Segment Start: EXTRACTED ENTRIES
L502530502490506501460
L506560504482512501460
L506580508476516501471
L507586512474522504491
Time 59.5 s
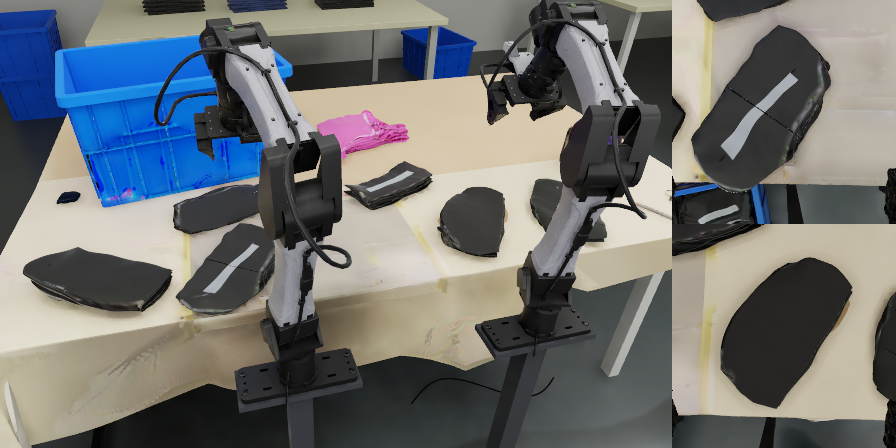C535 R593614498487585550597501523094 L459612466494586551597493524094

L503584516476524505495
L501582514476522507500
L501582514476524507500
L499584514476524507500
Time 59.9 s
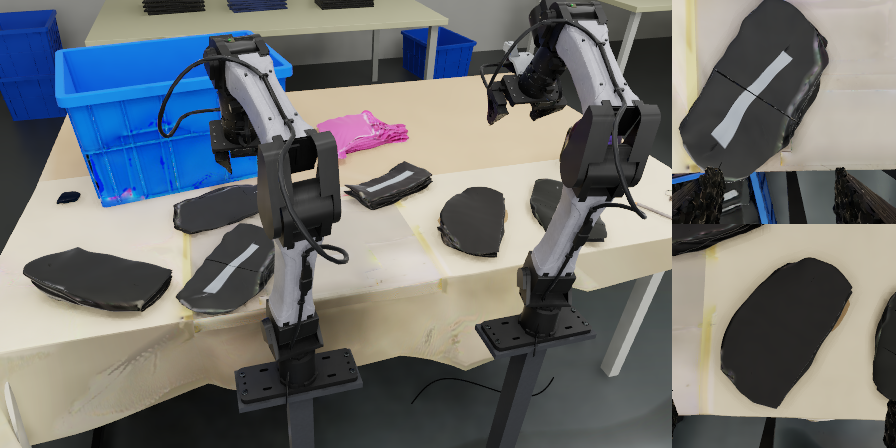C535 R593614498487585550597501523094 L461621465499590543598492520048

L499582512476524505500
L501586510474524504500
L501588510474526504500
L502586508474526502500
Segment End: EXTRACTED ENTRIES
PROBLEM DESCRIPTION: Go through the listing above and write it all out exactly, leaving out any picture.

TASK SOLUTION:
L502530502490506501460
L506560504482512501460
L506580508476516501471
L507586512474522504491
Time 59.5 s
C535 R593614498487585550597501523094 L459612466494586551597493524094

L503584516476524505495
L501582514476522507500
L501582514476524507500
L499584514476524507500
Time 59.9 s
C535 R593614498487585550597501523094 L461621465499590543598492520048

L499582512476524505500
L501586510474524504500
L501588510474526504500
L502586508474526502500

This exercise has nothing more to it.